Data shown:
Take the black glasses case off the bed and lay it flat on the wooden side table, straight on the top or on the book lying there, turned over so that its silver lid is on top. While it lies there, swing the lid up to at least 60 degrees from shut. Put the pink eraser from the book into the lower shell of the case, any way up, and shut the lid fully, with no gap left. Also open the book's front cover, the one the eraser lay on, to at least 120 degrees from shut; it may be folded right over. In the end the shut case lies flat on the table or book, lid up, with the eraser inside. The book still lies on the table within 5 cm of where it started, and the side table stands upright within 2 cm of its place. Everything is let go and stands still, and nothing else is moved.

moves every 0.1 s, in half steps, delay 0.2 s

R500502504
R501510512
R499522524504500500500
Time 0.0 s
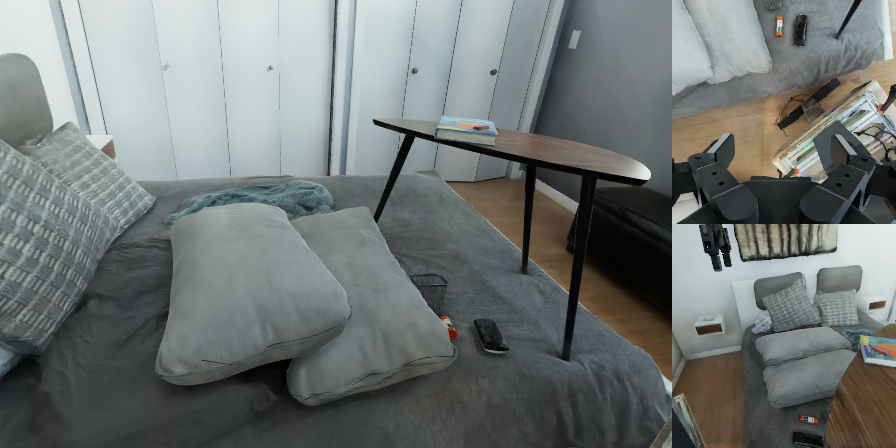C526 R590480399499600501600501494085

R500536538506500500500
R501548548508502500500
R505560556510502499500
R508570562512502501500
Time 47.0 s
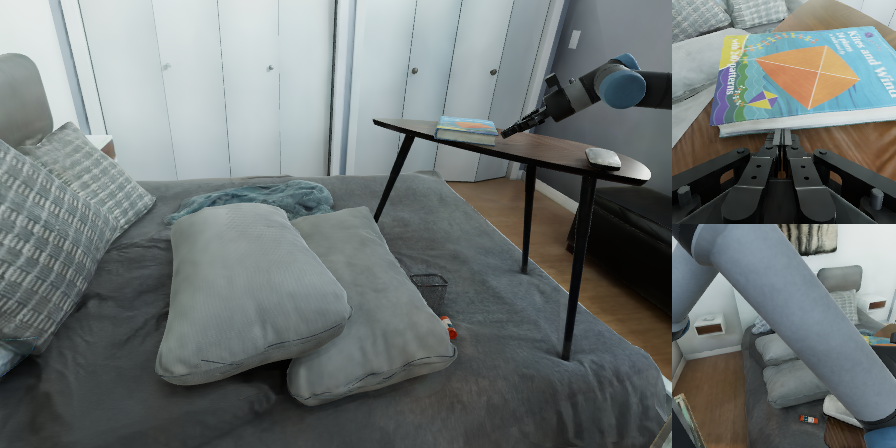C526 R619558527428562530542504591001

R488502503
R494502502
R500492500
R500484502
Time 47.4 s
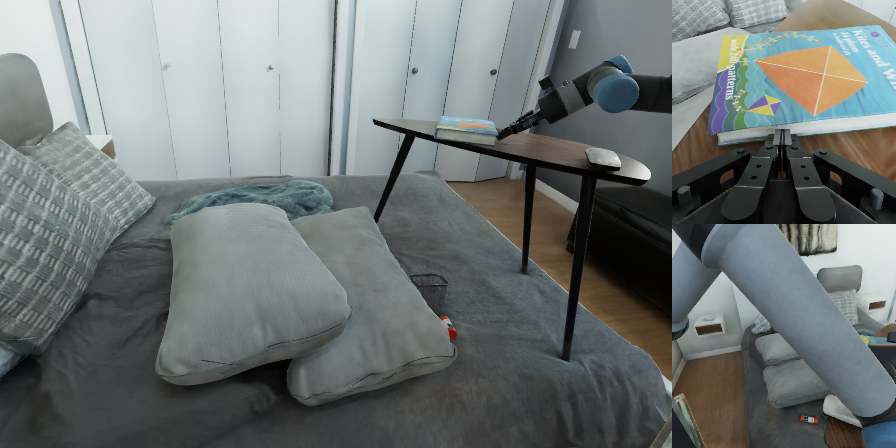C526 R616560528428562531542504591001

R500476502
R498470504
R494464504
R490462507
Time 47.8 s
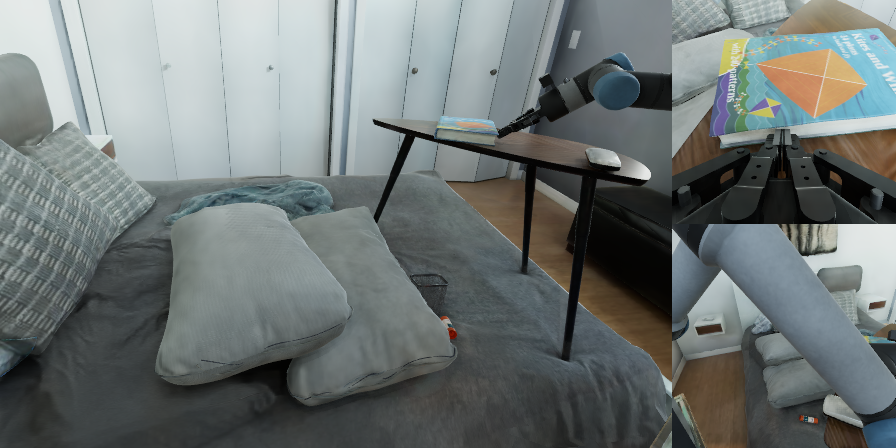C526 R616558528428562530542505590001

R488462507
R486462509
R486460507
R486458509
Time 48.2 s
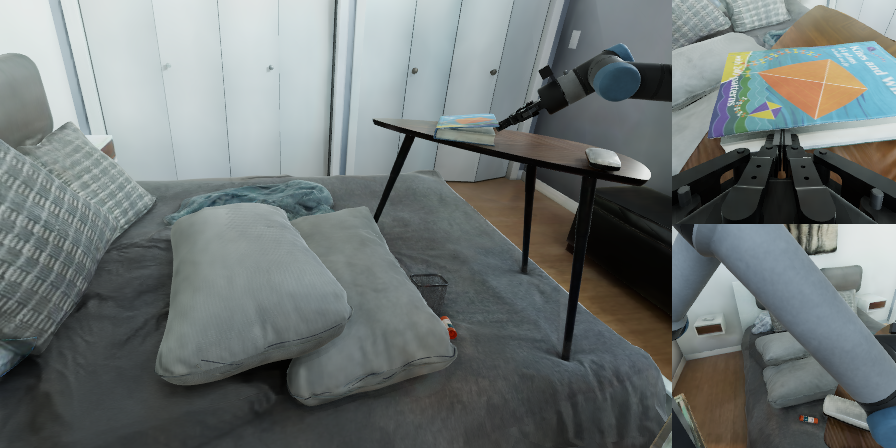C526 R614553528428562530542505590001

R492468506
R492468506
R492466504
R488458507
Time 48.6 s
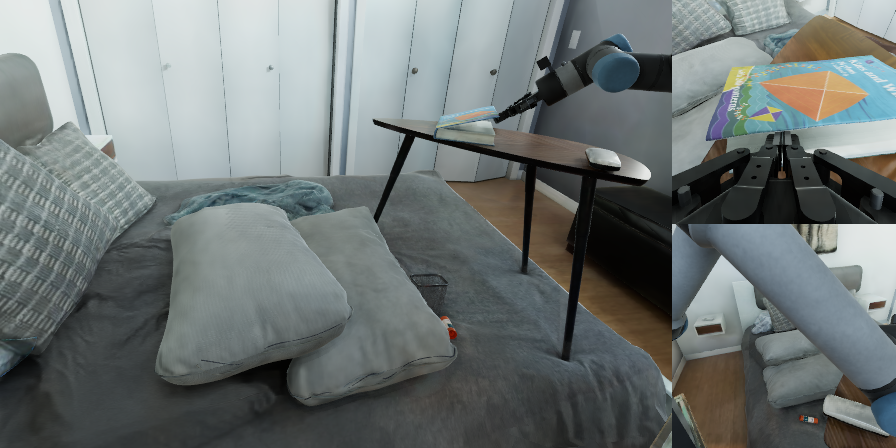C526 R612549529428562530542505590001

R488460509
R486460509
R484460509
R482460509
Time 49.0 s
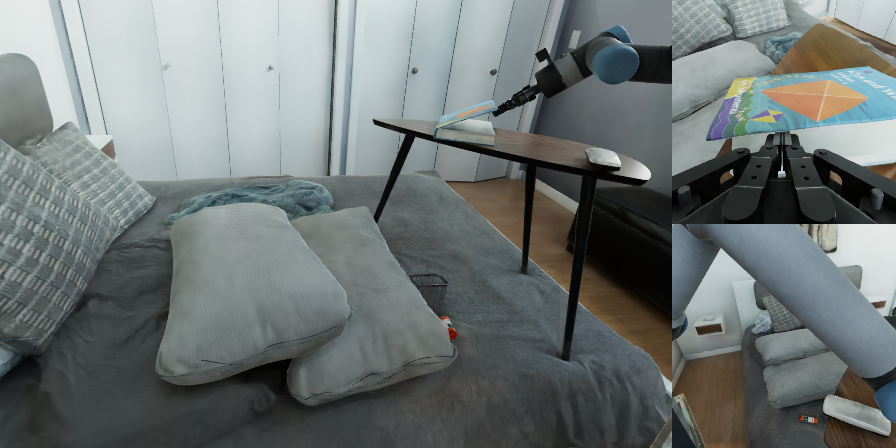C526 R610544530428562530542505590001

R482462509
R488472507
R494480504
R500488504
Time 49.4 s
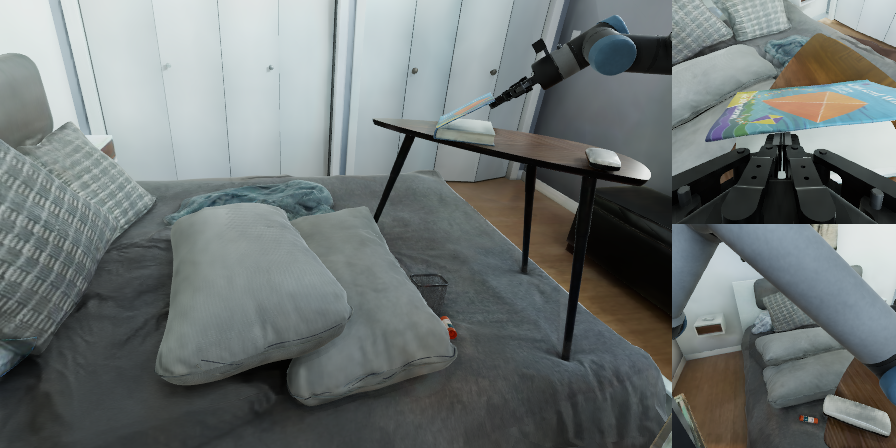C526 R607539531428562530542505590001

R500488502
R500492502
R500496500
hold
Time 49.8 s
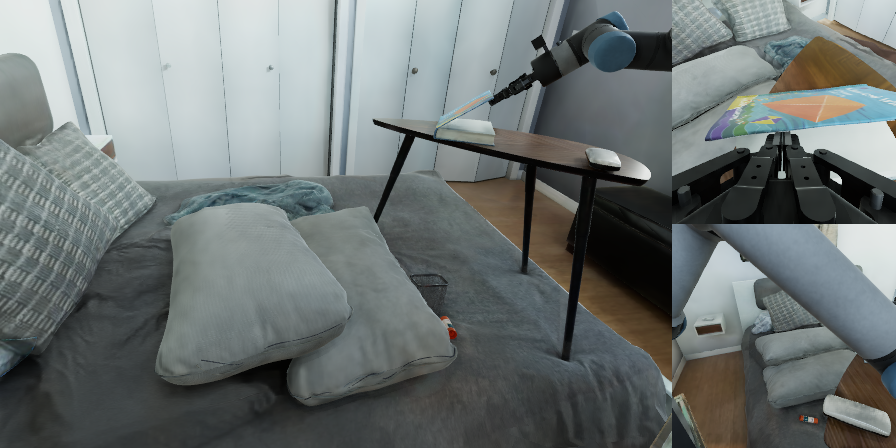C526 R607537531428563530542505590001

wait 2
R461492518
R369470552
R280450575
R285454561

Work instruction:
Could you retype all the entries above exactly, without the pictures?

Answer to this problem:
Take the black glasses case off the bed and lay it flat on the wooden side table, straight on the top or on the book lying there, turned over so that its silver lid is on top. While it lies there, swing the lid up to at least 60 degrees from shut. Put the pink eraser from the book into the lower shell of the case, any way up, and shut the lid fully, with no gap left. Also open the book's front cover, the one the eraser lay on, to at least 120 degrees from shut; it may be folded right over. In the end the shut case lies flat on the table or book, lid up, with the eraser inside. The book still lies on the table within 5 cm of where it started, and the side table stands upright within 2 cm of its place. Everything is let go and stands still, and nothing else is moved.

moves every 0.1 s, in half steps, delay 0.2 s

R500502504
R501510512
R499522524504500500500
Time 0.0 s
C526 R590480399499600501600501494085

R500536538506500500500
R501548548508502500500
R505560556510502499500
R508570562512502501500
Time 47.0 s
C526 R619558527428562530542504591001

R488502503
R494502502
R500492500
R500484502
Time 47.4 s
C526 R616560528428562531542504591001

R500476502
R498470504
R494464504
R490462507
Time 47.8 s
C526 R616558528428562530542505590001

R488462507
R486462509
R486460507
R486458509
Time 48.2 s
C526 R614553528428562530542505590001

R492468506
R492468506
R492466504
R488458507
Time 48.6 s
C526 R612549529428562530542505590001

R488460509
R486460509
R484460509
R482460509
Time 49.0 s
C526 R610544530428562530542505590001

R482462509
R488472507
R494480504
R500488504
Time 49.4 s
C526 R607539531428562530542505590001

R500488502
R500492502
R500496500
hold
Time 49.8 s
C526 R607537531428563530542505590001

wait 2
R461492518
R369470552
R280450575
R285454561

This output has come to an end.